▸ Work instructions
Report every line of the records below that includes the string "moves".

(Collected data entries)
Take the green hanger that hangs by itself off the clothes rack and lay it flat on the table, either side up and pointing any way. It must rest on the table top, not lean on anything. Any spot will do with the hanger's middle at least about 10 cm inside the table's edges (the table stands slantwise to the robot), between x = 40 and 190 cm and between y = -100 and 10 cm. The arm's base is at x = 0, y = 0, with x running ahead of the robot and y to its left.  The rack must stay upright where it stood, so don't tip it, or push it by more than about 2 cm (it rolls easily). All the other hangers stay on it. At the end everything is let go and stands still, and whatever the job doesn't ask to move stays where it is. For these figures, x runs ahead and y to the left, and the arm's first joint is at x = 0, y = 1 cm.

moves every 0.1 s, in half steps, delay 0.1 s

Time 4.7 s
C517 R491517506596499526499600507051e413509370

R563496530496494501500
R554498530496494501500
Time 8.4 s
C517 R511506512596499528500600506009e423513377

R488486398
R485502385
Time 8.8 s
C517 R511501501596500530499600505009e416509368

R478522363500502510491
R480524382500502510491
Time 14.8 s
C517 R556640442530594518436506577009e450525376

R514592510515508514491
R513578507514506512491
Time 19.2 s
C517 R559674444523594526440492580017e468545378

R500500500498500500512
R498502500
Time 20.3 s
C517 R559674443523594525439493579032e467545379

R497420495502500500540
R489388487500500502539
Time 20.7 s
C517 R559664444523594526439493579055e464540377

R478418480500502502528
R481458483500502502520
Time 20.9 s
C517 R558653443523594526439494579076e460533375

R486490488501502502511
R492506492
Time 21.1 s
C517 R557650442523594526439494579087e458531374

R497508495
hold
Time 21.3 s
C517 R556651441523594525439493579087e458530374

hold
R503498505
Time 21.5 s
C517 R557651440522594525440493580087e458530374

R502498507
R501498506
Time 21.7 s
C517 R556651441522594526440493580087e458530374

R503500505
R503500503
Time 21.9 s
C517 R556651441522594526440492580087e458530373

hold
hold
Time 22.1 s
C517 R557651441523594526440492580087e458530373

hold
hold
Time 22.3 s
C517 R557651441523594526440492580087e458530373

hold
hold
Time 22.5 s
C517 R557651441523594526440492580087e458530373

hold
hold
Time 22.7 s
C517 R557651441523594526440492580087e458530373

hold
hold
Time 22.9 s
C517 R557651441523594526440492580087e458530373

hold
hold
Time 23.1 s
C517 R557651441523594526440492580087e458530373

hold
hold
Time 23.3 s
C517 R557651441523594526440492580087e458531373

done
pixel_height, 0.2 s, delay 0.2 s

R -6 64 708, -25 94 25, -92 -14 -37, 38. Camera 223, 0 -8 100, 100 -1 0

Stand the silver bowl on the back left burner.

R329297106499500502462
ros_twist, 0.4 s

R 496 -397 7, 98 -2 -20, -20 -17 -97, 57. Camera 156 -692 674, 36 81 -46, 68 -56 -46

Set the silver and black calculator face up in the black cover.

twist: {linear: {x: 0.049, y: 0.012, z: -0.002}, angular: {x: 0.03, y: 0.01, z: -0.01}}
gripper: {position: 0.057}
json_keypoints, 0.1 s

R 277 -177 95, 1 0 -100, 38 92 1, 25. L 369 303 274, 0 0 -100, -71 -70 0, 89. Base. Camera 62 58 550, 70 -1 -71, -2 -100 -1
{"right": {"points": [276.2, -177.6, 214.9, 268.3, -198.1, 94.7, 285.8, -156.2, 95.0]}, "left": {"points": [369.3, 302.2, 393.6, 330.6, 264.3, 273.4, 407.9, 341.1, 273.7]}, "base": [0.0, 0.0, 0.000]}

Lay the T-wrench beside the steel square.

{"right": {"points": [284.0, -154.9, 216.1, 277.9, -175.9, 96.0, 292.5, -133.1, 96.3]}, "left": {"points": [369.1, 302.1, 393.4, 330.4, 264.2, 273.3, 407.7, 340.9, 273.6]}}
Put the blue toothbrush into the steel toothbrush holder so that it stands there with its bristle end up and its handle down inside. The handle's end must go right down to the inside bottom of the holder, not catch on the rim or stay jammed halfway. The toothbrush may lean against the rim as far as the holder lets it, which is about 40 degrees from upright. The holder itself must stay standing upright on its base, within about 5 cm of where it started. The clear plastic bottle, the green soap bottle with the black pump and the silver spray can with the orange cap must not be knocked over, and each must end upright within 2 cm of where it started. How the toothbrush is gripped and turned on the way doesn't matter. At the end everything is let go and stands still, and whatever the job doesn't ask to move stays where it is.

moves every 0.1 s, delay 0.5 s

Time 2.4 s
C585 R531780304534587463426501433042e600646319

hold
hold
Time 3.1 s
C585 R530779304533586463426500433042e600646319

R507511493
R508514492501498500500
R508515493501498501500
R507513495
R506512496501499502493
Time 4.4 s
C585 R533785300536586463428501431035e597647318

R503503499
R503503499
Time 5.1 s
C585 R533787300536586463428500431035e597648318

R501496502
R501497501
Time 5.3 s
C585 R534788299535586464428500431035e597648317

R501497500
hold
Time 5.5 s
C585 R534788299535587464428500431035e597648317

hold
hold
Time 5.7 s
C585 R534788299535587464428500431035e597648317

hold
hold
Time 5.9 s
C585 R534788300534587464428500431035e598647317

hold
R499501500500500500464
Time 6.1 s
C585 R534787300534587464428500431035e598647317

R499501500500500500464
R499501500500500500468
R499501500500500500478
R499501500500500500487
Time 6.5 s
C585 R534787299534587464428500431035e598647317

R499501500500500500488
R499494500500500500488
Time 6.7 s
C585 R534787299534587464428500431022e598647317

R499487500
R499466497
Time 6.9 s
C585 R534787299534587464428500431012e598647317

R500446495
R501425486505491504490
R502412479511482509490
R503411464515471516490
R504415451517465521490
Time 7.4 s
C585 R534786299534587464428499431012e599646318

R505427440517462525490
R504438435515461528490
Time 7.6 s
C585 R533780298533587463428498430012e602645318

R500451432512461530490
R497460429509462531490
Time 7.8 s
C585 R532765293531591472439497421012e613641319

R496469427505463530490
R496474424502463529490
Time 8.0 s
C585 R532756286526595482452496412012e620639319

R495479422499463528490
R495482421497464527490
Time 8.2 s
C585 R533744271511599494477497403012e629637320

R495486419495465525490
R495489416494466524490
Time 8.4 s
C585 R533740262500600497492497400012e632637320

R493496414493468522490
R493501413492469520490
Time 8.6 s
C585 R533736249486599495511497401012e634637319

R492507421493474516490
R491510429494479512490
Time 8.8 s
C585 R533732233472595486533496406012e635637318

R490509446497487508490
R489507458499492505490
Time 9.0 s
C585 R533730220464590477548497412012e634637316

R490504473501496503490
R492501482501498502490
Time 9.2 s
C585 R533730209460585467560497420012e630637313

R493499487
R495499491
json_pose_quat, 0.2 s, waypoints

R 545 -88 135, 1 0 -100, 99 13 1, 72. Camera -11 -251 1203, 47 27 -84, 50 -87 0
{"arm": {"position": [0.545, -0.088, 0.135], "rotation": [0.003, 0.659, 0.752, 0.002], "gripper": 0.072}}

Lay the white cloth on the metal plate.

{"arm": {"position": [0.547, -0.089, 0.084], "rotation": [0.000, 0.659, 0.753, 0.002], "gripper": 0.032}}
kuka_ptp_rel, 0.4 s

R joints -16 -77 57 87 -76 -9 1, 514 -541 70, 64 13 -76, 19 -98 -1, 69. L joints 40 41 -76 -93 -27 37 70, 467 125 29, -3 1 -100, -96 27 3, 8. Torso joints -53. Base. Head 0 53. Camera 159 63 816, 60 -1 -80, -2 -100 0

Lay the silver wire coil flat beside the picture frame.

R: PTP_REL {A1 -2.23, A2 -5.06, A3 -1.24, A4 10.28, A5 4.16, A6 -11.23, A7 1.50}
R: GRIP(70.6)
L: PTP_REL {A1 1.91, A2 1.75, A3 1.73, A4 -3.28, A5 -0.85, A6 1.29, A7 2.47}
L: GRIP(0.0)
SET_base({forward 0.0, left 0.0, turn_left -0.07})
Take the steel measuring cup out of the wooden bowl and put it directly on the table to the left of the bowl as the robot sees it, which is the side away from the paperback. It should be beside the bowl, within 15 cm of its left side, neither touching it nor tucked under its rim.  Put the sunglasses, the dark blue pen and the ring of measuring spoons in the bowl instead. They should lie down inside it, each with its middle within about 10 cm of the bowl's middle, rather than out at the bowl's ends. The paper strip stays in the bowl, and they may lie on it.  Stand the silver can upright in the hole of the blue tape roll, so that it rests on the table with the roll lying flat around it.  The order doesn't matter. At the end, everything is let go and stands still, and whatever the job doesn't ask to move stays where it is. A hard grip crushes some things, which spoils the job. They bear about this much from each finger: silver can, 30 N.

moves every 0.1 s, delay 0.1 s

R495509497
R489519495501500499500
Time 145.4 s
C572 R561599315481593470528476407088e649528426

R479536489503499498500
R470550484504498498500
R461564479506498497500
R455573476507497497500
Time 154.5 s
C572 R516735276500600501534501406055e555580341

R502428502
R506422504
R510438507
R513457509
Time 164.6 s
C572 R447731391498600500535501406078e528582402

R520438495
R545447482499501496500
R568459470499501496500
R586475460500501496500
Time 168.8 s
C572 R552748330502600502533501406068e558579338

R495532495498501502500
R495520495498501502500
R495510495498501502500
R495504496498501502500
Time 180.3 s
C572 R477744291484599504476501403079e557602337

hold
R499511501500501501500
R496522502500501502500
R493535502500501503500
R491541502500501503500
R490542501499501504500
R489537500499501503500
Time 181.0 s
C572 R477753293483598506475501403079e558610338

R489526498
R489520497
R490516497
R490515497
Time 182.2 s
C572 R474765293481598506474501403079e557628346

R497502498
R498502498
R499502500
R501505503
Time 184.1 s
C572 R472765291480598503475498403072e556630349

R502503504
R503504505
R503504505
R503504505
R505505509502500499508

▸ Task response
moves every 0.1 s, in half steps, delay 0.1 s
moves every 0.1 s, delay 0.5 s
moves every 0.1 s, delay 0.1 s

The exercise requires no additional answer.